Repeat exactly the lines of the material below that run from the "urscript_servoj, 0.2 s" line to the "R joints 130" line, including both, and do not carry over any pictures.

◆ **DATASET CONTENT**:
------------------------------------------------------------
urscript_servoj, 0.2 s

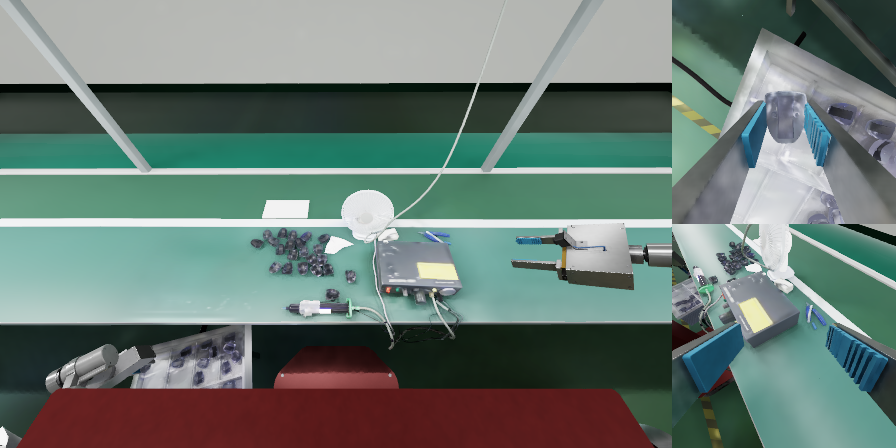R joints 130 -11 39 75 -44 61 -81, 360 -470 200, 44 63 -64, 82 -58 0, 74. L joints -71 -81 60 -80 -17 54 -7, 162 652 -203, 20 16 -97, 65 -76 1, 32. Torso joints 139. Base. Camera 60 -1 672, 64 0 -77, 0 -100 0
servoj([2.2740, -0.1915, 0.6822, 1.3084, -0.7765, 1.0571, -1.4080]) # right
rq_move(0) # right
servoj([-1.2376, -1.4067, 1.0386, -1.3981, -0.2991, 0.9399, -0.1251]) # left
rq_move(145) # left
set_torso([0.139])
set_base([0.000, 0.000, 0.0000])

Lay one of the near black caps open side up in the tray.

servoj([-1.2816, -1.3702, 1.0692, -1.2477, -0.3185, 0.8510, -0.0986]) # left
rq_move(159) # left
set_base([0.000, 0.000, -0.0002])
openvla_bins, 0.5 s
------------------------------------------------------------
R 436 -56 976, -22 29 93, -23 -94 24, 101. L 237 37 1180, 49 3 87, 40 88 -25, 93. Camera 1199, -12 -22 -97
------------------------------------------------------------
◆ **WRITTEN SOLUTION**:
urscript_servoj, 0.2 s

R joints 130 -11 39 75 -44 61 -81, 360 -470 200, 44 63 -64, 82 -58 0, 74. L joints -71 -81 60 -80 -17 54 -7, 162 652 -203, 20 16 -97, 65 -76 1, 32. Torso joints 139. Base. Camera 60 -1 672, 64 0 -77, 0 -100 0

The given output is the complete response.